Blocco delle navi? Un appunto per…

… rinfrescarsi la memoria (recente e insanguinata)

di Franco Astengo

In questi giorni convulsi sarebbe forse il caso di rinfrescare la memoria. Nella recente storia dell’Italia c’è un precedente di “blocco navale” anche se formalmente non fu chiamato così: quello sulle coste dell’Adriatico per fermare i migranti provenienti dall’Albania, negli anni Novanta. Presidente del Consiglio era Romano Prodi, il suo vice Walter Veltroni, con Giorgio Napolitano ministro dell’Interno, Lamberto Dini ministro degli Esteri e Beniamino Andreatta alla Difesa.

L’Albania negli anni Novanta
Dopo la caduta del regime comunista, all’inizio degli anni Novanta l’Albania si ritrovò in una situazione molto complicata e difficile. Il Paese era politicamente isolato, con un livello di criminalità molto elevato, povero e arretrato da un punto di vista economico. Il governo albanese cercò di porre rimedio con una serie di riforme, tra cui quella delle cosiddette “imprese piramidali” che funzionavano come banche ma con un tasso di interesse molto alto. Nel gennaio del 1997 la maggior parte di queste imprese fallì e un terzo delle famiglie albanesi perse i propri risparmi.
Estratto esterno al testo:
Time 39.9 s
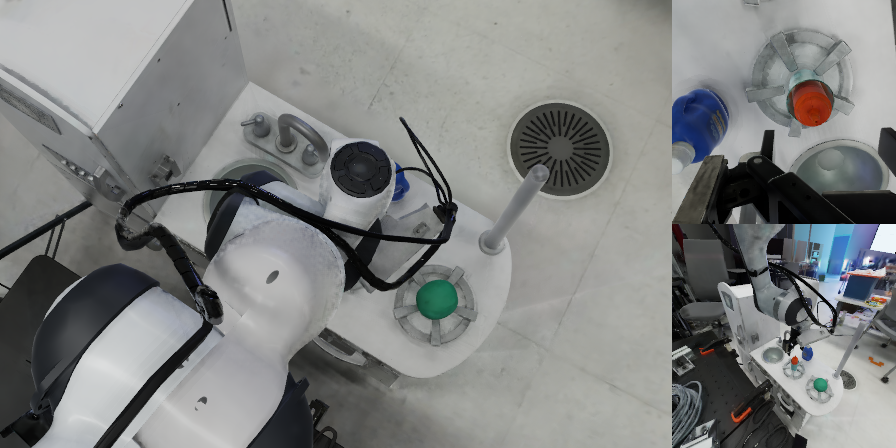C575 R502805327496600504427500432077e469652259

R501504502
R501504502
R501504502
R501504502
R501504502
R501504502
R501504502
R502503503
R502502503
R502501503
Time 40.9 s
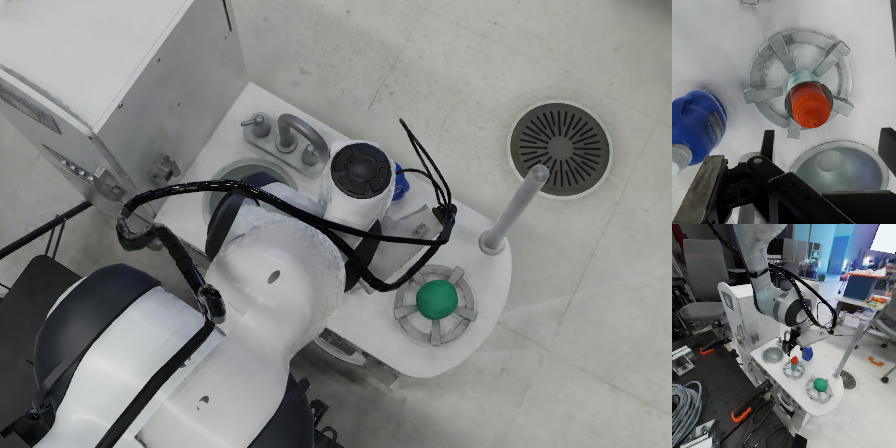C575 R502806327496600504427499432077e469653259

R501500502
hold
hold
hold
A Tirana cominciarono proteste che poi si estesero anche in altre città: durarono mesi e diventarono sempre più violente fino a quando l’allora presidente della Repubblica, Sali Berisha, dichiarò lo stato d’emergenza. Solo una piccola parte del territorio albanese era rimasto sotto il controllo dello governo mentre la maggior parte del sud e delle zone centrali (Tirana, Durazzo, Valona) erano in mano a bande armate. Fu in questa situazione – che viene ricordata come “anarchia albanese” – che cominciò a aumentare l’emigrazione verso l’Italia.

Il “blocco navale” del 1997
In quell’anno di grave crisi per l’Albania, in Italia governava il centrosinistra di Romano Prodi. Il governo italiano decise di adottare una duplice strategia: da una parte offrire accoglienza temporanea nei casi di bisogno effettivo, con l’immediato ri-accompagnamento di coloro a cui non era riconosciuto quel bisogno, dall’altra parte evitare un afflusso massiccio di migranti verso l’Italia tramite un accordo con l’Albania.
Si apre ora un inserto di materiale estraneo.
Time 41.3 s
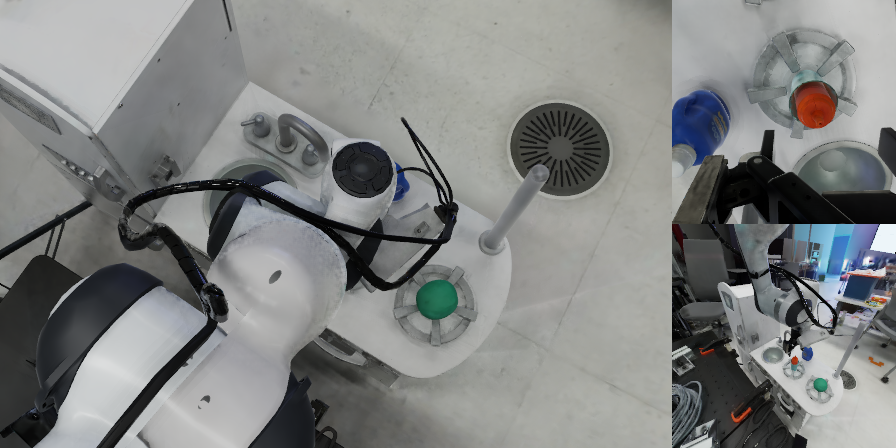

Il 19 marzo 1997 fu adottato un decreto legge che regolamentava i respingimenti; il 25 marzo venne firmato un accordo con l’Albania per il contenimento del traffico clandestino di profughi. L’accordo parlava ufficialmente di «efficace pattugliamento» delle coste dell’Adriatico e dava alla Marina disposizioni per fare «opera di convincimento» nei confronti delle barche di migranti provenienti dall’Albania: in pratica però fu un vero e proprio “blocco navale” e come tale fu criticato apertamente dall’ONU.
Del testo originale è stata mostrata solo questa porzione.